Reply sent to Ludovic Courtès <ludo <at> gnu.org>:
You have taken responsibility. (Wed, 23 Dec 2020 15:07:02 GMT) Full text and rfc822 format available.

Notification sent to Ludovic Courtès <ludo <at> gnu.org>:
bug acknowledged by developer. (Wed, 23 Dec 2020 15:07:02 GMT) Full text and rfc822 format available.

Message #10 received at 45323-done <at> debbugs.gnu.org (full text, mbox):

From: Ludovic Courtès <ludo <at> gnu.org>
To: 45323-done <at> debbugs.gnu.org
Subject: Re: [bug#45323] [PATCH] substitute: Reuse connections for '--query'.
Date: Wed, 23 Dec 2020 16:06:14 +0100
Ludovic Courtès <ludo <at> gnu.org> skribis:

> This significantly speeds up things like substituting the closure of a
> .drv.  This is a followup to 5ff521452b9ec2aae9ed8e4bb7bdc250a581f203.
>
> * guix/scripts/substitute.scm (http-multiple-get): Add #:open-connection
> and #:keep-alive? and honor them.
> (open-connection-for-uri/maybe): Use 'open-connection-for-uri/cached'
> instead of 'guix:open-connection-for-uri'.  Call 'http-multiple-get'
> within 'call-with-cached-connection'.
> (open-connection-for-uri/cached): Add #:timeout and #:verify-certificate?
> and honor them.
> (call-with-cached-connection): Add 'open-connection'  parameter and
> honor it.
> ---
>  guix/scripts/substitute.scm | 97 ++++++++++++++++++++++---------------
>  1 file changed, 59 insertions(+), 38 deletions(-)

Pushed as be5a75ebb5988b87b2392e2113f6590f353dd6cd!

You can check the effect by running ‘guix build XYZ.drv’, where XYZ.drv
is not available locally yet.

Ludo’.




Information forwarded to guix-patches <at> gnu.org:
bug#45323; Package guix-patches. (Thu, 24 Dec 2020 11:07:02 GMT) Full text and rfc822 format available.

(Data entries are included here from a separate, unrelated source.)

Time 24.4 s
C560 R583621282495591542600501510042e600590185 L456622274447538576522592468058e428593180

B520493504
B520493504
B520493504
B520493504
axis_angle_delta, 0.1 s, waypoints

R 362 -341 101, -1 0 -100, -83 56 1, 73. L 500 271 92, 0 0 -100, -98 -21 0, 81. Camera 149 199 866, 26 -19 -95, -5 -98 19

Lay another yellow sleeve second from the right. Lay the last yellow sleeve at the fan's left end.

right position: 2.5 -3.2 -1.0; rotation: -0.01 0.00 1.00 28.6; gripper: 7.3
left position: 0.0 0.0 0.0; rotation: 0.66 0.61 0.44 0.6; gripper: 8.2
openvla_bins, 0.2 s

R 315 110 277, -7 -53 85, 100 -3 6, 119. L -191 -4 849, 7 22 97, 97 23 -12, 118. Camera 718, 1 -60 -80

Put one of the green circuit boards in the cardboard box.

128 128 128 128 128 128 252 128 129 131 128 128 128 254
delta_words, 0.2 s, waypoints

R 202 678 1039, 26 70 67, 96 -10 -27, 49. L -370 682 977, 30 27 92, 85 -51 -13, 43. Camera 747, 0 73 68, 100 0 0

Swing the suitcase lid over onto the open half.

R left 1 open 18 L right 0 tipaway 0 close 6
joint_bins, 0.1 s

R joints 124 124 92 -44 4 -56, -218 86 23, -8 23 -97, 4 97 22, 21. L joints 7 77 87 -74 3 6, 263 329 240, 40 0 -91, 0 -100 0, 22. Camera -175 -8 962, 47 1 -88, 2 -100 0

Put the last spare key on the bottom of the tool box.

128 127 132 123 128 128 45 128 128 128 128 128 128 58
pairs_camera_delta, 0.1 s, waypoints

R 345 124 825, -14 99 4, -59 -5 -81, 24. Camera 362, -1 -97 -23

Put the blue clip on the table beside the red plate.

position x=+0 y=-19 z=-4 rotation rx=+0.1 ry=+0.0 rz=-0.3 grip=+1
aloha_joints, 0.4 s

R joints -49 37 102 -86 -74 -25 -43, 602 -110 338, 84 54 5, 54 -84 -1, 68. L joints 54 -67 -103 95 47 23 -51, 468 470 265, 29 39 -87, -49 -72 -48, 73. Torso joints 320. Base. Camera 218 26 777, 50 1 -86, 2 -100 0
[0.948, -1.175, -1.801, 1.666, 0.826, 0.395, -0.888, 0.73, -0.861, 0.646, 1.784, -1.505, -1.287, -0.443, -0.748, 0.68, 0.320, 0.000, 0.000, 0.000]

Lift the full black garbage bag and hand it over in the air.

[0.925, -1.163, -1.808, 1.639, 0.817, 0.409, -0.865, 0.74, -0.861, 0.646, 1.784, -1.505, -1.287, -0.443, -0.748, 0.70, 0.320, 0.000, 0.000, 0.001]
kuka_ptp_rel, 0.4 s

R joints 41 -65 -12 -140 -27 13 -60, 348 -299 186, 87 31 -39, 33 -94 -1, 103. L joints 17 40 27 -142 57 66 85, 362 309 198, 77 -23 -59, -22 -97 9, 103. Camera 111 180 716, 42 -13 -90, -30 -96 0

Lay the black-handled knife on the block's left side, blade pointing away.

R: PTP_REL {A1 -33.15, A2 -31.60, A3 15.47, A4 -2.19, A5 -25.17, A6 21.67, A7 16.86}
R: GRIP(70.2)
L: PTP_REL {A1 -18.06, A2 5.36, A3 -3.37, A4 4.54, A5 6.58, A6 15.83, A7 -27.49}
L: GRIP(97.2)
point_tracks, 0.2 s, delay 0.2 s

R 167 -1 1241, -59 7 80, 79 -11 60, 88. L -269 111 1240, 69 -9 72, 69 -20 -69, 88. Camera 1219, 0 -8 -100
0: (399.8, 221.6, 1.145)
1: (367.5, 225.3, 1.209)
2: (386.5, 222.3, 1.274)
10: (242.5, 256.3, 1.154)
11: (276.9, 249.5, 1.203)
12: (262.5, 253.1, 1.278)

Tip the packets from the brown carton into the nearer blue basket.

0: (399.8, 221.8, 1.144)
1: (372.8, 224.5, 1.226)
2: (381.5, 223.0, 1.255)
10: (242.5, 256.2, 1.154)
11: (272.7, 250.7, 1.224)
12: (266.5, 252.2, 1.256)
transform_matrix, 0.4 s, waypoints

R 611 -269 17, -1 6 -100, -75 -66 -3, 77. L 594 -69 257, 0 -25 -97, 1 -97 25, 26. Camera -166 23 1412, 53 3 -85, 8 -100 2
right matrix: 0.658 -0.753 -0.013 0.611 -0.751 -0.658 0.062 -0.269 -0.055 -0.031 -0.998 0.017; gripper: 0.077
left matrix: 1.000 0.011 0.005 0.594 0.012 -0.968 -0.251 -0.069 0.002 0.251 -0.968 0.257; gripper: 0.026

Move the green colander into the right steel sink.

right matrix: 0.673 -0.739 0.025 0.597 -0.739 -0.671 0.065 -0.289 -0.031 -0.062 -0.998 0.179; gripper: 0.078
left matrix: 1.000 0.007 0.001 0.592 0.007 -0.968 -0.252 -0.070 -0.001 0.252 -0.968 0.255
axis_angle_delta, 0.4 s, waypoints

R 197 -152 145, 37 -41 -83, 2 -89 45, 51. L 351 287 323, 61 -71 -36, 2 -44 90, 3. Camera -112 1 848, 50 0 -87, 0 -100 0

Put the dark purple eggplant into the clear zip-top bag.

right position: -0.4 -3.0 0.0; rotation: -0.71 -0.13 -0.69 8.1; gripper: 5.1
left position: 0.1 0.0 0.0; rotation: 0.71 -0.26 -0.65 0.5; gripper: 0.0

Message #13 received at 45323 <at> debbugs.gnu.org (full text, mbox):

From: Christopher Baines <mail <at> cbaines.net>
To: Ludovic Courtès <ludo <at> gnu.org>
Cc: 45323 <at> debbugs.gnu.org
Subject: Re: bug#45323: [PATCH] substitute: Reuse connections for '--query'.
Date: Thu, 24 Dec 2020 11:06:39 +0000
[Message part 1 (text/plain, inline)]
Ludovic Courtès <ludo <at> gnu.org> writes:

> Ludovic Courtès <ludo <at> gnu.org> skribis:
>
>> This significantly speeds up things like substituting the closure of a
>> .drv.  This is a followup to 5ff521452b9ec2aae9ed8e4bb7bdc250a581f203.
>>
>> * guix/scripts/substitute.scm (http-multiple-get): Add #:open-connection
>> and #:keep-alive? and honor them.
>> (open-connection-for-uri/maybe): Use 'open-connection-for-uri/cached'
>> instead of 'guix:open-connection-for-uri'.  Call 'http-multiple-get'
>> within 'call-with-cached-connection'.
>> (open-connection-for-uri/cached): Add #:timeout and #:verify-certificate?
>> and honor them.
>> (call-with-cached-connection): Add 'open-connection'  parameter and
>> honor it.
>> ---
>>  guix/scripts/substitute.scm | 97 ++++++++++++++++++++++---------------
>>  1 file changed, 59 insertions(+), 38 deletions(-)
>
> Pushed as be5a75ebb5988b87b2392e2113f6590f353dd6cd!
>
> You can check the effect by running ‘guix build XYZ.drv’, where XYZ.drv
> is not available locally yet.

Hey,

I did do some testing of this, and didn't spot any issues, but I think
it might be causing some issues when things go wrong.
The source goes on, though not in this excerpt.